St. Louis tornado strongest so far for this season
St. Louis tornado on Friday flattened houses and shredded the roof of a crowded airport terminal. It is rated the second-highest level on the Enhanced-Fujita tornado damage scale, EF-4, a first for this year's tornado season. No one reported to be killed.
Jeff Roberson/AP
Good Friday saw the year's strongest tornado yet pound St. Louis, flattening houses and shredding the roof of a crowded airport terminal on its 22-mile path (35 kilometers) along the ground.
Shattered glass injured several people at Lambert-St. Louis International Airport April 22, but no one was reported killed.
The tornado rated the second-highest level on the Enhanced-Fujita tornado damage scale, EF-4, a first for this year's tornado season. The twister, with 200 mph winds (322 kilometers per hour), was the strongest in Missouri's St. Louis County in 44 years.
It was the latest exhibition of wild tornado weather this April, including triplet tornadoes and record numbers of outbreaks.
Aggressive April
The Weather Channel has reported the confirmation of 292 tornadoes so far this month, besting the previous April record of 267 in 1974. The average for April is only 116, according to the Storm Prediction Center in Norman, Okla.

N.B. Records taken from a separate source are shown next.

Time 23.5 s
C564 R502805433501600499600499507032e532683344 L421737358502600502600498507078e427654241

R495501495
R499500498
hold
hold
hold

Along with amazing videos of twin and even triplet tornadoes have come new tornado records in several states.
In North Carolina, 28 tornadoes have been confirmed so far for April 16, a record outbreak for any single day there.
In Wisconsin, 14 tornadoes struck on April 10, the biggest outbreak for any April day in the state's history.

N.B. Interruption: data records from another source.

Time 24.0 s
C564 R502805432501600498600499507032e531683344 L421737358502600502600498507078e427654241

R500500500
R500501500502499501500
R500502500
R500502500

Comparing the number of tornadoes from year to year isn't an exact comparison. There seems to be an increase in the number of tornadoes since recording began in the 1950s, but the Storm Prediction Center says that upward trend is mostly due to more people reporting tornadoes, or more buildings being hit as the country's population grows and its cities and towns expand.
Storm survey teams continue to assess the damage from this month's storms, and the tornado counts could change.
Few killers
Remarkably, no one was killed Friday by the invisible, rain-wrapped tornado near St. Louis, and an expert credits advanced warnings.
In most cases, people had more than 30 minutes notice that the tornado and a smaller one were coming, enough time to gather the kids and seek safe shelter, said Mike Smith, chief executive officer of Weather Data Services, a part of AccuWeather.
"I believe more than 100 lives were saved by the warning, because of the density of the population and the length of the tornadoes' paths," Smith told OurAmazingPlanet.
Tornadoes have killed 41 people so far in 2011, only four fewer than the death toll for all of last year. More than half of this year's fatalities were people in mobile homes.
North Carolina has suffered the most this year, with 26 deaths. That's the deadliest outbreak since the "Super Tuesday" storms in February 2008, when 57 people died in Dixie Alley, the southeastern extension of Tornado Alley.
In 2008, during a season among the all-time highest for number of tornadoes, 126 people were killed.